El muchacho miró la posición del sol y recordó el compromiso de buscar a su padre al sitio en que lo dejaba siempre el transporte. Se despidió del técnico y sin mucho esfuerzo pedaleó rumbo a la parada.
En el borde de la carretera principal aguardaba paciente don Miguel, quien era un hombre calvo y gordo de complexión y próximo a los cuarenta años. Vestía una braga roja y portaba un morral negro sobre su espalda. A primera vista aparentaba ser un hombre tranquilo; en contraste con la desmesurada audacia de su hijo.
—¿Cómo están por la casa, Miguelito?
—Todo bien papá. Nada más tu reloj dejó de funcionar y lo llevé a don Rafa, para chequearlo.
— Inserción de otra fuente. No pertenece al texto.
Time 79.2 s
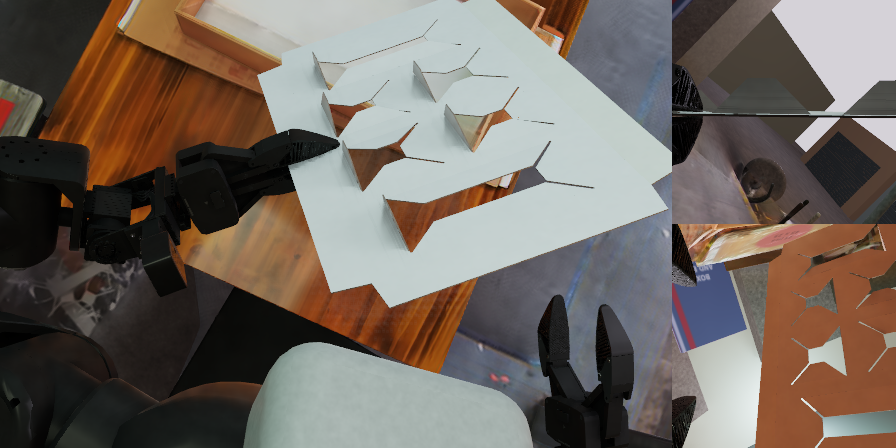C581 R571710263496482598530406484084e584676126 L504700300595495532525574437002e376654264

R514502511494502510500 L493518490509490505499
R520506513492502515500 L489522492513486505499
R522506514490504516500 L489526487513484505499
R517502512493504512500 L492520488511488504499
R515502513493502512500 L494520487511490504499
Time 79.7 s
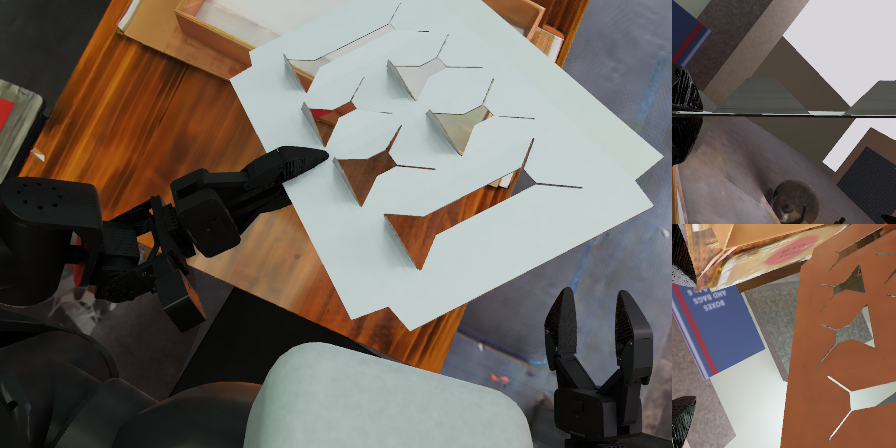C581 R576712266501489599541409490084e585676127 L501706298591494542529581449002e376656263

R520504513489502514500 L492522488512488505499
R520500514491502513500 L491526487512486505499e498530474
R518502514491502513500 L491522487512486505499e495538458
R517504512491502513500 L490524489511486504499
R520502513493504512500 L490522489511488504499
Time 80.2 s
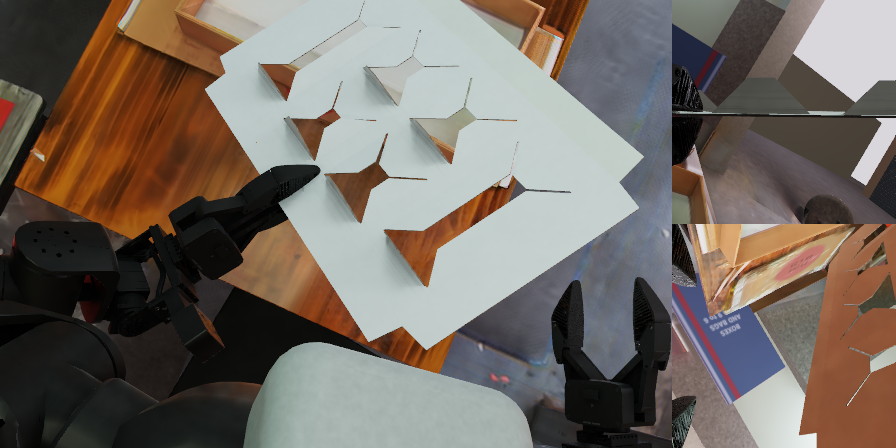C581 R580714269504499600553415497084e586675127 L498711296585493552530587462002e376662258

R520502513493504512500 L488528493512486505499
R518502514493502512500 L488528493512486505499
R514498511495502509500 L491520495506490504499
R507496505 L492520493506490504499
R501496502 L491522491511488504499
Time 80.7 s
—Hiciste bien, hijo. Tienes sentido de pertenencias por las cosas nuestras. Ese será mi regalo de graduación para ti. Es una herencia de tu abuelo, ojalá dure en tus manos otros cuarenta años —dijo don Miguel, orgulloso.
El padre condujo la bicicleta y Miguel venía sentado sobre la barra, todavía preocupado por la suerte del reloj.
Cuando ya se encontraban a escasos cien metros de la casa, don Miguel preguntó:
—Hijo, ¿aquel no es don Rafa?
—Sí, papá. A lo mejor trae noticias de tu reloj —dijo Miguel con un nudo en la garganta y sudando frío.
El padre del muchacho pensó: “Ojalá no se le vaya la mano, porque don Rafa no tiene misericordia para cobrar”.
—Saludos, don Miguel. Aquí traigo su reloj —dijo el técnico, sonriente.
—¿Cuánto le debo, amigo? —preguntó el viejo Miguel, preocupado por la respuesta que pudiera darle el fogoso relojero.
—No me debe nada: sólo faltaba darle cuerdas.
Los ojos del muchacho querían saltar de emoción, sentía que para él se activaban las agujas de otro reloj, que empezaría a marcar el trazo de un nuevo horizonte.
—Gracias, don Rafa. No sé por qué olvido siempre darle cuerdas al reloj. Algo tan sencillo, porque desarmarlo y volverlo a armar es una verdadera hazaña.
—Así es —asintió el relojero, poniendo en marcha su bicicleta.
Don Miguel se puso el reloj en su muñeca izquierda y después lo llevó al oído.
—Ahora lo siento mejor: zumba como el motor de un carro nuevo.
Mientras el viejo llevaba abrazado a su hijo rumbo al interior de la casa, hizo la pregunta que desentrañaría la expectativa cifrada.
—¿Miguelito, siempre vas a estudiar Ingeniería Mecánica?
—No, papá. Voy a estudiar Comunicación Social: seré periodista.